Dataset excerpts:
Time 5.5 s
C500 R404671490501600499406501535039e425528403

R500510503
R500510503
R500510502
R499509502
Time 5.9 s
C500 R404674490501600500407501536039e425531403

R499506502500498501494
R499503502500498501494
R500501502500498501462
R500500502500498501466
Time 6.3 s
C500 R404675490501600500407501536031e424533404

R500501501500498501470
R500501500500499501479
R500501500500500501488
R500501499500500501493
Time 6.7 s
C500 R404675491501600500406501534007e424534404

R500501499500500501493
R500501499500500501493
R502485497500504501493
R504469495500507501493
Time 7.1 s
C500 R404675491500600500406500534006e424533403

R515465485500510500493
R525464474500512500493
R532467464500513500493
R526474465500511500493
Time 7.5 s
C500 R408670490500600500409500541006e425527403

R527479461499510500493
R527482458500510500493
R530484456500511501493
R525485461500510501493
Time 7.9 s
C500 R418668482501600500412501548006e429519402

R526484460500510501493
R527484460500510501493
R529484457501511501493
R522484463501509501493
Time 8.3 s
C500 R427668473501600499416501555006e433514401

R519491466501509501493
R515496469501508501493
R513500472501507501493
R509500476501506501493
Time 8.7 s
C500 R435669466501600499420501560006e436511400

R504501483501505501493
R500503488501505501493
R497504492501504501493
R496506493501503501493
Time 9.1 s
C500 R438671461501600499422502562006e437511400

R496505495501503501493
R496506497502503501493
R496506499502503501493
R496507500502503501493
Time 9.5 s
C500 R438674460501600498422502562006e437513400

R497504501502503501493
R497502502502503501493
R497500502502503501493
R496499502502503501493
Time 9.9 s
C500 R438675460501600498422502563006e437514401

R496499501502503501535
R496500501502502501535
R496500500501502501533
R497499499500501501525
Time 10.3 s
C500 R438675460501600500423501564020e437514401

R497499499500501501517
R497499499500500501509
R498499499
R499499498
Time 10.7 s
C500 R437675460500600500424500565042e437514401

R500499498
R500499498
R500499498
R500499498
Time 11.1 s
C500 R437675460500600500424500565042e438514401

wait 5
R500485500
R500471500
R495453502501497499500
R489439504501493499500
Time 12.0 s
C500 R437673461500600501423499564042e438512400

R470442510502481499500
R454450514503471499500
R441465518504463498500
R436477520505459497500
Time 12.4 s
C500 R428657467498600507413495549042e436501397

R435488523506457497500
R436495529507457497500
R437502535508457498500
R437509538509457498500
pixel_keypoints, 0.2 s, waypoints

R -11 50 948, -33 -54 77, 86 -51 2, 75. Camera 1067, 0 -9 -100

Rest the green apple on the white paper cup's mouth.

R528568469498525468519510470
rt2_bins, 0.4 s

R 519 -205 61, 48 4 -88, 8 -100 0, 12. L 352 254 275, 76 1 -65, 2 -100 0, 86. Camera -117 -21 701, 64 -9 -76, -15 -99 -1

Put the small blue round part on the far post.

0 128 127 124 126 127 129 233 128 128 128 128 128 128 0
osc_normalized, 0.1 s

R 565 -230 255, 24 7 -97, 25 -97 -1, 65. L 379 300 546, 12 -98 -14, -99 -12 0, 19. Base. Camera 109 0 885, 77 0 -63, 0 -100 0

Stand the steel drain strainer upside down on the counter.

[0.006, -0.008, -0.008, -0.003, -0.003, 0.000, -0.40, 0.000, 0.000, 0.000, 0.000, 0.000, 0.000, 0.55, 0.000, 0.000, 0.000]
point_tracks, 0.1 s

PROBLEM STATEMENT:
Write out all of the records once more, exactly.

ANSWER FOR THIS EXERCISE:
Time 5.5 s
C500 R404671490501600499406501535039e425528403

R500510503
R500510503
R500510502
R499509502
Time 5.9 s
C500 R404674490501600500407501536039e425531403

R499506502500498501494
R499503502500498501494
R500501502500498501462
R500500502500498501466
Time 6.3 s
C500 R404675490501600500407501536031e424533404

R500501501500498501470
R500501500500499501479
R500501500500500501488
R500501499500500501493
Time 6.7 s
C500 R404675491501600500406501534007e424534404

R500501499500500501493
R500501499500500501493
R502485497500504501493
R504469495500507501493
Time 7.1 s
C500 R404675491500600500406500534006e424533403

R515465485500510500493
R525464474500512500493
R532467464500513500493
R526474465500511500493
Time 7.5 s
C500 R408670490500600500409500541006e425527403

R527479461499510500493
R527482458500510500493
R530484456500511501493
R525485461500510501493
Time 7.9 s
C500 R418668482501600500412501548006e429519402

R526484460500510501493
R527484460500510501493
R529484457501511501493
R522484463501509501493
Time 8.3 s
C500 R427668473501600499416501555006e433514401

R519491466501509501493
R515496469501508501493
R513500472501507501493
R509500476501506501493
Time 8.7 s
C500 R435669466501600499420501560006e436511400

R504501483501505501493
R500503488501505501493
R497504492501504501493
R496506493501503501493
Time 9.1 s
C500 R438671461501600499422502562006e437511400

R496505495501503501493
R496506497502503501493
R496506499502503501493
R496507500502503501493
Time 9.5 s
C500 R438674460501600498422502562006e437513400

R497504501502503501493
R497502502502503501493
R497500502502503501493
R496499502502503501493
Time 9.9 s
C500 R438675460501600498422502563006e437514401

R496499501502503501535
R496500501502502501535
R496500500501502501533
R497499499500501501525
Time 10.3 s
C500 R438675460501600500423501564020e437514401

R497499499500501501517
R497499499500500501509
R498499499
R499499498
Time 10.7 s
C500 R437675460500600500424500565042e437514401

R500499498
R500499498
R500499498
R500499498
Time 11.1 s
C500 R437675460500600500424500565042e438514401

wait 5
R500485500
R500471500
R495453502501497499500
R489439504501493499500
Time 12.0 s
C500 R437673461500600501423499564042e438512400

R470442510502481499500
R454450514503471499500
R441465518504463498500
R436477520505459497500
Time 12.4 s
C500 R428657467498600507413495549042e436501397

R435488523506457497500
R436495529507457497500
R437502535508457498500
R437509538509457498500
pixel_keypoints, 0.2 s, waypoints

R -11 50 948, -33 -54 77, 86 -51 2, 75. Camera 1067, 0 -9 -100

Rest the green apple on the white paper cup's mouth.

R528568469498525468519510470
rt2_bins, 0.4 s

R 519 -205 61, 48 4 -88, 8 -100 0, 12. L 352 254 275, 76 1 -65, 2 -100 0, 86. Camera -117 -21 701, 64 -9 -76, -15 -99 -1

Put the small blue round part on the far post.

0 128 127 124 126 127 129 233 128 128 128 128 128 128 0
osc_normalized, 0.1 s

R 565 -230 255, 24 7 -97, 25 -97 -1, 65. L 379 300 546, 12 -98 -14, -99 -12 0, 19. Base. Camera 109 0 885, 77 0 -63, 0 -100 0

Stand the steel drain strainer upside down on the counter.

[0.006, -0.008, -0.008, -0.003, -0.003, 0.000, -0.40, 0.000, 0.000, 0.000, 0.000, 0.000, 0.000, 0.55, 0.000, 0.000, 0.000]
point_tracks, 0.1 s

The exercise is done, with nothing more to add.